IMPROVEMENT OF HARD RED SPRING AND DURUM WHEAT FOR DISEASE RESISTANCE AND QUALITY USING GENETICS AND GENOMICS
Location: Cereal Crops Research
Title: New DNA Markers for High Molecular Weight Glutenin Subunits in Wheat
| Liu, Sixin - UNIV. OF MINNESOTA |
| Anderson, James - UNIV. OF MINNESOTA |
Submitted to: Theoretical and Applied Genetics
Publication Type: Peer Reviewed Journal
Publication Acceptance Date: August 30, 2008
Publication Date: September 17, 2008
Citation: Liu, S., Chao, S., Anderson, J.A. 2008. New DNA Markers for High Molecular Weight Glutenin Subunits in Wheat. Theoretical and Applied Genetics. 118:177-183
Interpretive Summary: End-use quality is one of the priorities of modern wheat breeding. Although inheritance of wheat quality traits are complex, high molecular weight (HMW) glutenins, a type of storage protein found in wheat grains, were previously found to play a major role in determining the bread making quality of wheat. The DNA sequences for genes encoding HMW glutenins have been well characterized. Previous reports have showed that DNA markers can be developed based on the known sequences and used in breeding programs to assist breeders in selecting breeding lines potentially carrying good quality traits through a lab process known as marker-assisted selection (MAS). In order to efficiently carry out MAS in the lab, high throughput genotyping techniques capable of processing a large number of samples are required. However, most of the previously reported DNA markers were found to be inadequate for genotyping using modern automated equipment. Therefore, the objective of this study was to develop and validate DNA markers suitable for high throughput MAS for HMW glutenins encoded by genes located on chromosomes 1A and 1D in wheat. We first used a set of 16 wheat cultivars carrying known HMW glutenins to determine if the DNA markers developed in this study could accurately predict their corresponding genes.

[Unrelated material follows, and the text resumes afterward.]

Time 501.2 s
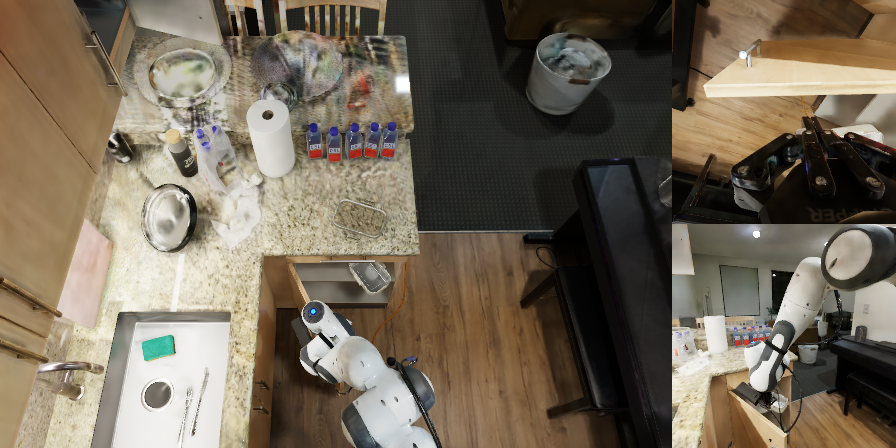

Our results showed the three markers developed in this study, UMN19 associated with the 1A genes, and UMN25 and UMN26 associated with the 1D genes, matched perfectly with their known protein types. These three markers were then used to successfully genotype breeding populations of a total of 1,536 individuals following the high throughput genotyping process developed in our lab.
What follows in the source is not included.